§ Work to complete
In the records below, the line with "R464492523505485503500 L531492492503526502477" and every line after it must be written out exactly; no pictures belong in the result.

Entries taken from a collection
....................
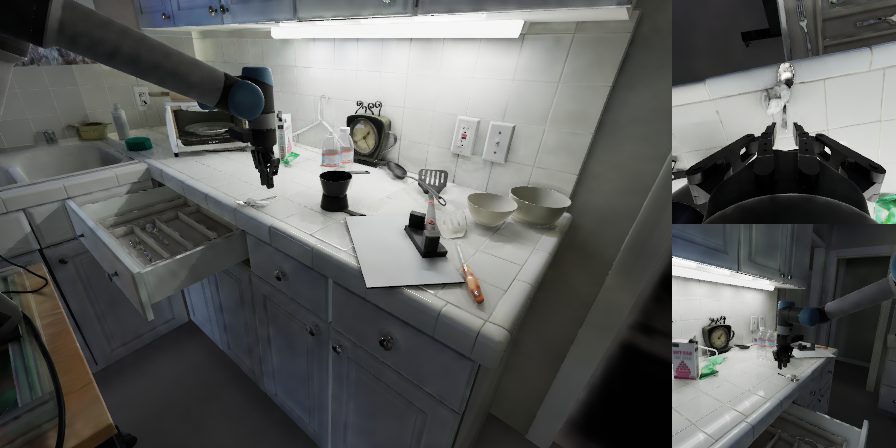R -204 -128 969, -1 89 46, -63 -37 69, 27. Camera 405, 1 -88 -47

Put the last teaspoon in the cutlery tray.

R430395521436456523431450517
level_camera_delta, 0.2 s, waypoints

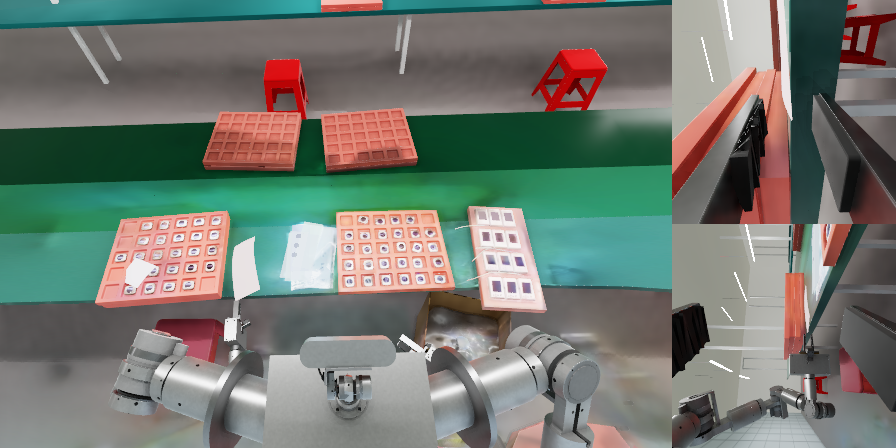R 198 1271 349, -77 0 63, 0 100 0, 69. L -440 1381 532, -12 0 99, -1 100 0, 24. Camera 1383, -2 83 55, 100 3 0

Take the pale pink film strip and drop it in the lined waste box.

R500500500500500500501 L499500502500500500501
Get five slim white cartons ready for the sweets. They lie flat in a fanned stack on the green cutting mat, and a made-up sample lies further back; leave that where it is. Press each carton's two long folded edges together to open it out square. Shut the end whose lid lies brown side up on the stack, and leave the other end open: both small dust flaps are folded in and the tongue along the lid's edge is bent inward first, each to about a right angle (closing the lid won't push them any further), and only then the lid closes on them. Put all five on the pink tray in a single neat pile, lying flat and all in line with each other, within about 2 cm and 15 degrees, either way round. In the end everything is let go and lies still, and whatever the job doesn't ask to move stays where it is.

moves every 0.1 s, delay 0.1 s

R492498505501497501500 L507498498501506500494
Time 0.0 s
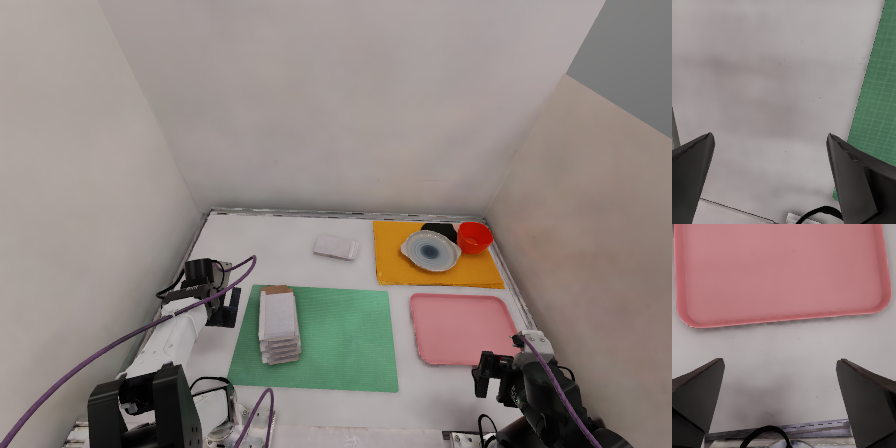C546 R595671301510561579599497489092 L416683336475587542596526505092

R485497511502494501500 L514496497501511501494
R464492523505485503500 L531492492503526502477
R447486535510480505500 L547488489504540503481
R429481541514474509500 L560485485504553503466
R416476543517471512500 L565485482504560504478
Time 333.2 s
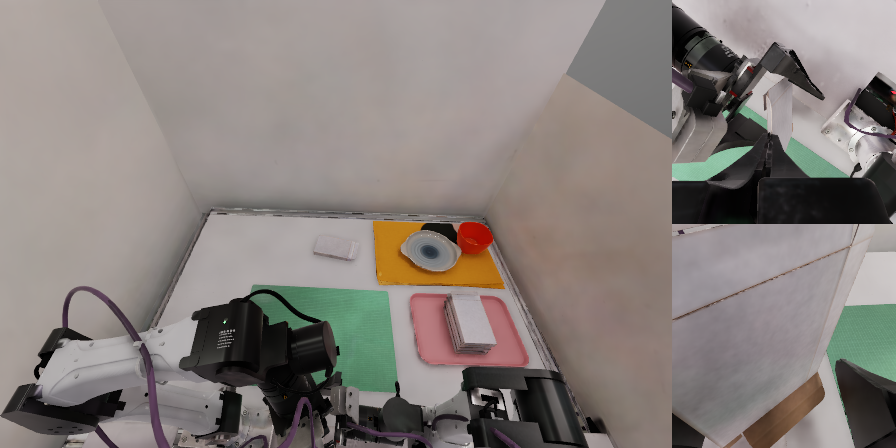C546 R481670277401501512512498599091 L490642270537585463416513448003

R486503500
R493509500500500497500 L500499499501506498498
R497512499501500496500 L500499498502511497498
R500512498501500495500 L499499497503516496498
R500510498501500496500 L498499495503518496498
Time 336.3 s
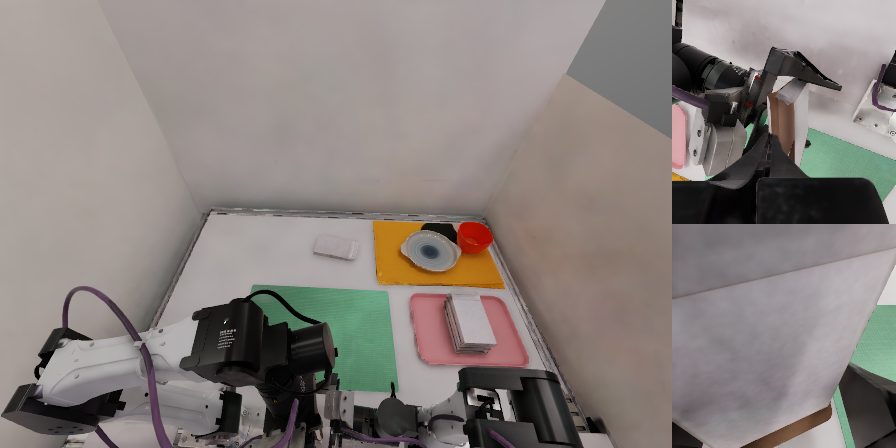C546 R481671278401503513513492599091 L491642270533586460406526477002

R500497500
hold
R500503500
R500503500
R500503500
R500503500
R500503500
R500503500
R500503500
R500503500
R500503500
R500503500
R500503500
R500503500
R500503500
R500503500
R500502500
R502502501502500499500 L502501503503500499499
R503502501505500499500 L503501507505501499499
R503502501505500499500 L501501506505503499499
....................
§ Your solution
R464492523505485503500 L531492492503526502477
R447486535510480505500 L547488489504540503481
R429481541514474509500 L560485485504553503466
R416476543517471512500 L565485482504560504478
Time 333.2 s
C546 R481670277401501512512498599091 L490642270537585463416513448003

R486503500
R493509500500500497500 L500499499501506498498
R497512499501500496500 L500499498502511497498
R500512498501500495500 L499499497503516496498
R500510498501500496500 L498499495503518496498
Time 336.3 s
C546 R481671278401503513513492599091 L491642270533586460406526477002

R500497500
hold
R500503500
R500503500
R500503500
R500503500
R500503500
R500503500
R500503500
R500503500
R500503500
R500503500
R500503500
R500503500
R500503500
R500503500
R500502500
R502502501502500499500 L502501503503500499499
R503502501505500499500 L503501507505501499499
R503502501505500499500 L501501506505503499499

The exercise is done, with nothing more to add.